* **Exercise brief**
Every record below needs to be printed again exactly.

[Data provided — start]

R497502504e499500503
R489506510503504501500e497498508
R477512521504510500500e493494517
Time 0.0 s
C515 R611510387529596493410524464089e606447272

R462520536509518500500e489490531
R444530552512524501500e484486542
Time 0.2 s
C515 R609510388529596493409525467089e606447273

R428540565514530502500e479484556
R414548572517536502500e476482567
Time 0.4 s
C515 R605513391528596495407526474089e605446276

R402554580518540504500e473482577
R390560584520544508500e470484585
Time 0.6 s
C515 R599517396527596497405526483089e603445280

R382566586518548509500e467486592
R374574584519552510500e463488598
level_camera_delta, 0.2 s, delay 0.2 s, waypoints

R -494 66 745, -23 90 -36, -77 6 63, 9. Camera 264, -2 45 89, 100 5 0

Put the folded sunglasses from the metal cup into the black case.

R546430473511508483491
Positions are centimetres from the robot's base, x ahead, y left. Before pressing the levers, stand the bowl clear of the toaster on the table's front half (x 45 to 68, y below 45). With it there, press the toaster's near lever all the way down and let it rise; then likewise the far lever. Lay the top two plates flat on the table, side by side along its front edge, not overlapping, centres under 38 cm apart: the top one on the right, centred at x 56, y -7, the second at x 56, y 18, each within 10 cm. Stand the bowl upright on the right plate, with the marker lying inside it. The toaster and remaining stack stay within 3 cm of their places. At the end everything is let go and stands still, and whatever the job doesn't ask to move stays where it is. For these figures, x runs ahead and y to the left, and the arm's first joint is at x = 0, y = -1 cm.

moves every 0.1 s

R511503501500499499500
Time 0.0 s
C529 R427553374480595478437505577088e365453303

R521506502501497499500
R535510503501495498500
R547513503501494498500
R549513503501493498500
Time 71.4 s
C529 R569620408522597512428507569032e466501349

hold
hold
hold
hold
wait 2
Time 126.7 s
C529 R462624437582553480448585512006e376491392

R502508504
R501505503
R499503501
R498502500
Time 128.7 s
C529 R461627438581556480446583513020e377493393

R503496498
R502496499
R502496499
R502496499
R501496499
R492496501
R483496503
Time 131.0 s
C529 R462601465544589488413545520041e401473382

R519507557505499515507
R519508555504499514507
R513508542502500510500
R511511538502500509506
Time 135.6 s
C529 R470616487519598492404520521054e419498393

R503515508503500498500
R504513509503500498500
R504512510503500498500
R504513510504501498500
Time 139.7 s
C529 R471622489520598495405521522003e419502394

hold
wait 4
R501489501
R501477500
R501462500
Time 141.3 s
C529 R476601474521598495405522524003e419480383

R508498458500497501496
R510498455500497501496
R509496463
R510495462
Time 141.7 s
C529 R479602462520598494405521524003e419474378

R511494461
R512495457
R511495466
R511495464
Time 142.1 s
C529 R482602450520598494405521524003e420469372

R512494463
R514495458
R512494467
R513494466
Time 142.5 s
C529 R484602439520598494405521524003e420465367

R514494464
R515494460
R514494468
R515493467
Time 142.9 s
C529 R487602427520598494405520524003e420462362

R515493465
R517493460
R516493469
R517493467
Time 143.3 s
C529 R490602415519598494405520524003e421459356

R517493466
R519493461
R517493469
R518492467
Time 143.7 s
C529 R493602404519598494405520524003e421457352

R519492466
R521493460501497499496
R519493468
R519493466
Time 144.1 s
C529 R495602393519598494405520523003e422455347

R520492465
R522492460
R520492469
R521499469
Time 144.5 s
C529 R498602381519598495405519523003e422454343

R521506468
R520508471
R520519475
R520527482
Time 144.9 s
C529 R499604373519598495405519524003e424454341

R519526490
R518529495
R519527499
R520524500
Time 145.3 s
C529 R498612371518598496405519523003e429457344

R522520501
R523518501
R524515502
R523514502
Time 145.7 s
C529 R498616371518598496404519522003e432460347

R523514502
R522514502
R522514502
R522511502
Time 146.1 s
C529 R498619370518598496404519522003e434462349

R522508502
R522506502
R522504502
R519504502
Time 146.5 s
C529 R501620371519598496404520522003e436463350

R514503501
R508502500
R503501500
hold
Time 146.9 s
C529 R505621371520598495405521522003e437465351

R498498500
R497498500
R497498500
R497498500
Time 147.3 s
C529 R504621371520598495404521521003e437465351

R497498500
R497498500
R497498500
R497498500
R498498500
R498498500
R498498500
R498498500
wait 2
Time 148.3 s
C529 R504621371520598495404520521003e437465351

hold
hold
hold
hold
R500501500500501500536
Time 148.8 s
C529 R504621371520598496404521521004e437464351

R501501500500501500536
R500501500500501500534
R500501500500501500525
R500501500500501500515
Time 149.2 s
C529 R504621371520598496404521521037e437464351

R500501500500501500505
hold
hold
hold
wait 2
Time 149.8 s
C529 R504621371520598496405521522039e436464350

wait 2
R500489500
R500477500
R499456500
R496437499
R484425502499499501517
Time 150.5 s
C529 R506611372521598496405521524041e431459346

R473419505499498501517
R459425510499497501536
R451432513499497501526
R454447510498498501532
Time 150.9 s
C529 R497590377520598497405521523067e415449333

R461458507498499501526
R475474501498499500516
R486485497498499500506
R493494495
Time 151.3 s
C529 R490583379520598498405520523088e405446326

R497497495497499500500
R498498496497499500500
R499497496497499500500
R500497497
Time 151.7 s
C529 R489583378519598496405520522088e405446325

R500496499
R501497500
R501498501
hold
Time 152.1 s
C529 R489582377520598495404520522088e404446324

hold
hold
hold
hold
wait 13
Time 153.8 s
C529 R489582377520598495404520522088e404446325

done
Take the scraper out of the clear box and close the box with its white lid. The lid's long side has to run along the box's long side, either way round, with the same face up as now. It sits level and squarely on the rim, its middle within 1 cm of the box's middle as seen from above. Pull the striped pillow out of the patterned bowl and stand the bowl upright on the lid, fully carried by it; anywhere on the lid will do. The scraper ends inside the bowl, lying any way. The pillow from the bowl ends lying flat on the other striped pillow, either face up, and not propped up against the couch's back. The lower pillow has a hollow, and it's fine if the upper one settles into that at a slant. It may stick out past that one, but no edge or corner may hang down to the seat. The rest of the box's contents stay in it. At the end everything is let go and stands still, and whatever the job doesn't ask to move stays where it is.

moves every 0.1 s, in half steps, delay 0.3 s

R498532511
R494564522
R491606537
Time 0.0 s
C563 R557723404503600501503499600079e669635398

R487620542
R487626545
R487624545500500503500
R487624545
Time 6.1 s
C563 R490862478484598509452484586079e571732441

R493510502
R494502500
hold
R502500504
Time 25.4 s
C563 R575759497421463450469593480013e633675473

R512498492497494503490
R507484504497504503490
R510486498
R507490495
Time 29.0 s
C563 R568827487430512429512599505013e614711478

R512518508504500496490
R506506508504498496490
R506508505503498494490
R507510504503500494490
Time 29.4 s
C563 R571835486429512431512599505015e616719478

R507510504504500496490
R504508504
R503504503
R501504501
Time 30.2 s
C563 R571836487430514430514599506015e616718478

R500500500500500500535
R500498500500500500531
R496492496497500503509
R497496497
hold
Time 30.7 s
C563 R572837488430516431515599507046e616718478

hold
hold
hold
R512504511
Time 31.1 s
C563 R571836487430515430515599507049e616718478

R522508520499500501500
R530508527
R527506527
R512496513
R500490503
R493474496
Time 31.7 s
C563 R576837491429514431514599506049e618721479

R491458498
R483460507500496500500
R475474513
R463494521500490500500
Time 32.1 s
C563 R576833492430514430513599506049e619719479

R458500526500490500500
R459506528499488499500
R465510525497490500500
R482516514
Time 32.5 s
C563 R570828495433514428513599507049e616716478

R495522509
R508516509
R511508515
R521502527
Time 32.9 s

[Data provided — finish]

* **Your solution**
R497502504e499500503
R489506510503504501500e497498508
R477512521504510500500e493494517
Time 0.0 s
C515 R611510387529596493410524464089e606447272

R462520536509518500500e489490531
R444530552512524501500e484486542
Time 0.2 s
C515 R609510388529596493409525467089e606447273

R428540565514530502500e479484556
R414548572517536502500e476482567
Time 0.4 s
C515 R605513391528596495407526474089e605446276

R402554580518540504500e473482577
R390560584520544508500e470484585
Time 0.6 s
C515 R599517396527596497405526483089e603445280

R382566586518548509500e467486592
R374574584519552510500e463488598
level_camera_delta, 0.2 s, delay 0.2 s, waypoints

R -494 66 745, -23 90 -36, -77 6 63, 9. Camera 264, -2 45 89, 100 5 0

Put the folded sunglasses from the metal cup into the black case.

R546430473511508483491
Positions are centimetres from the robot's base, x ahead, y left. Before pressing the levers, stand the bowl clear of the toaster on the table's front half (x 45 to 68, y below 45). With it there, press the toaster's near lever all the way down and let it rise; then likewise the far lever. Lay the top two plates flat on the table, side by side along its front edge, not overlapping, centres under 38 cm apart: the top one on the right, centred at x 56, y -7, the second at x 56, y 18, each within 10 cm. Stand the bowl upright on the right plate, with the marker lying inside it. The toaster and remaining stack stay within 3 cm of their places. At the end everything is let go and stands still, and whatever the job doesn't ask to move stays where it is. For these figures, x runs ahead and y to the left, and the arm's first joint is at x = 0, y = -1 cm.

moves every 0.1 s

R511503501500499499500
Time 0.0 s
C529 R427553374480595478437505577088e365453303

R521506502501497499500
R535510503501495498500
R547513503501494498500
R549513503501493498500
Time 71.4 s
C529 R569620408522597512428507569032e466501349

hold
hold
hold
hold
wait 2
Time 126.7 s
C529 R462624437582553480448585512006e376491392

R502508504
R501505503
R499503501
R498502500
Time 128.7 s
C529 R461627438581556480446583513020e377493393

R503496498
R502496499
R502496499
R502496499
R501496499
R492496501
R483496503
Time 131.0 s
C529 R462601465544589488413545520041e401473382

R519507557505499515507
R519508555504499514507
R513508542502500510500
R511511538502500509506
Time 135.6 s
C529 R470616487519598492404520521054e419498393

R503515508503500498500
R504513509503500498500
R504512510503500498500
R504513510504501498500
Time 139.7 s
C529 R471622489520598495405521522003e419502394

hold
wait 4
R501489501
R501477500
R501462500
Time 141.3 s
C529 R476601474521598495405522524003e419480383

R508498458500497501496
R510498455500497501496
R509496463
R510495462
Time 141.7 s
C529 R479602462520598494405521524003e419474378

R511494461
R512495457
R511495466
R511495464
Time 142.1 s
C529 R482602450520598494405521524003e420469372

R512494463
R514495458
R512494467
R513494466
Time 142.5 s
C529 R484602439520598494405521524003e420465367

R514494464
R515494460
R514494468
R515493467
Time 142.9 s
C529 R487602427520598494405520524003e420462362

R515493465
R517493460
R516493469
R517493467
Time 143.3 s
C529 R490602415519598494405520524003e421459356

R517493466
R519493461
R517493469
R518492467
Time 143.7 s
C529 R493602404519598494405520524003e421457352

R519492466
R521493460501497499496
R519493468
R519493466
Time 144.1 s
C529 R495602393519598494405520523003e422455347

R520492465
R522492460
R520492469
R521499469
Time 144.5 s
C529 R498602381519598495405519523003e422454343

R521506468
R520508471
R520519475
R520527482
Time 144.9 s
C529 R499604373519598495405519524003e424454341

R519526490
R518529495
R519527499
R520524500
Time 145.3 s
C529 R498612371518598496405519523003e429457344

R522520501
R523518501
R524515502
R523514502
Time 145.7 s
C529 R498616371518598496404519522003e432460347

R523514502
R522514502
R522514502
R522511502
Time 146.1 s
C529 R498619370518598496404519522003e434462349

R522508502
R522506502
R522504502
R519504502
Time 146.5 s
C529 R501620371519598496404520522003e436463350

R514503501
R508502500
R503501500
hold
Time 146.9 s
C529 R505621371520598495405521522003e437465351

R498498500
R497498500
R497498500
R497498500
Time 147.3 s
C529 R504621371520598495404521521003e437465351

R497498500
R497498500
R497498500
R497498500
R498498500
R498498500
R498498500
R498498500
wait 2
Time 148.3 s
C529 R504621371520598495404520521003e437465351

hold
hold
hold
hold
R500501500500501500536
Time 148.8 s
C529 R504621371520598496404521521004e437464351

R501501500500501500536
R500501500500501500534
R500501500500501500525
R500501500500501500515
Time 149.2 s
C529 R504621371520598496404521521037e437464351

R500501500500501500505
hold
hold
hold
wait 2
Time 149.8 s
C529 R504621371520598496405521522039e436464350

wait 2
R500489500
R500477500
R499456500
R496437499
R484425502499499501517
Time 150.5 s
C529 R506611372521598496405521524041e431459346

R473419505499498501517
R459425510499497501536
R451432513499497501526
R454447510498498501532
Time 150.9 s
C529 R497590377520598497405521523067e415449333

R461458507498499501526
R475474501498499500516
R486485497498499500506
R493494495
Time 151.3 s
C529 R490583379520598498405520523088e405446326

R497497495497499500500
R498498496497499500500
R499497496497499500500
R500497497
Time 151.7 s
C529 R489583378519598496405520522088e405446325

R500496499
R501497500
R501498501
hold
Time 152.1 s
C529 R489582377520598495404520522088e404446324

hold
hold
hold
hold
wait 13
Time 153.8 s
C529 R489582377520598495404520522088e404446325

done
Take the scraper out of the clear box and close the box with its white lid. The lid's long side has to run along the box's long side, either way round, with the same face up as now. It sits level and squarely on the rim, its middle within 1 cm of the box's middle as seen from above. Pull the striped pillow out of the patterned bowl and stand the bowl upright on the lid, fully carried by it; anywhere on the lid will do. The scraper ends inside the bowl, lying any way. The pillow from the bowl ends lying flat on the other striped pillow, either face up, and not propped up against the couch's back. The lower pillow has a hollow, and it's fine if the upper one settles into that at a slant. It may stick out past that one, but no edge or corner may hang down to the seat. The rest of the box's contents stay in it. At the end everything is let go and stands still, and whatever the job doesn't ask to move stays where it is.

moves every 0.1 s, in half steps, delay 0.3 s

R498532511
R494564522
R491606537
Time 0.0 s
C563 R557723404503600501503499600079e669635398

R487620542
R487626545
R487624545500500503500
R487624545
Time 6.1 s
C563 R490862478484598509452484586079e571732441

R493510502
R494502500
hold
R502500504
Time 25.4 s
C563 R575759497421463450469593480013e633675473

R512498492497494503490
R507484504497504503490
R510486498
R507490495
Time 29.0 s
C563 R568827487430512429512599505013e614711478

R512518508504500496490
R506506508504498496490
R506508505503498494490
R507510504503500494490
Time 29.4 s
C563 R571835486429512431512599505015e616719478

R507510504504500496490
R504508504
R503504503
R501504501
Time 30.2 s
C563 R571836487430514430514599506015e616718478

R500500500500500500535
R500498500500500500531
R496492496497500503509
R497496497
hold
Time 30.7 s
C563 R572837488430516431515599507046e616718478

hold
hold
hold
R512504511
Time 31.1 s
C563 R571836487430515430515599507049e616718478

R522508520499500501500
R530508527
R527506527
R512496513
R500490503
R493474496
Time 31.7 s
C563 R576837491429514431514599506049e618721479

R491458498
R483460507500496500500
R475474513
R463494521500490500500
Time 32.1 s
C563 R576833492430514430513599506049e619719479

R458500526500490500500
R459506528499488499500
R465510525497490500500
R482516514
Time 32.5 s
C563 R570828495433514428513599507049e616716478

R495522509
R508516509
R511508515
R521502527
Time 32.9 s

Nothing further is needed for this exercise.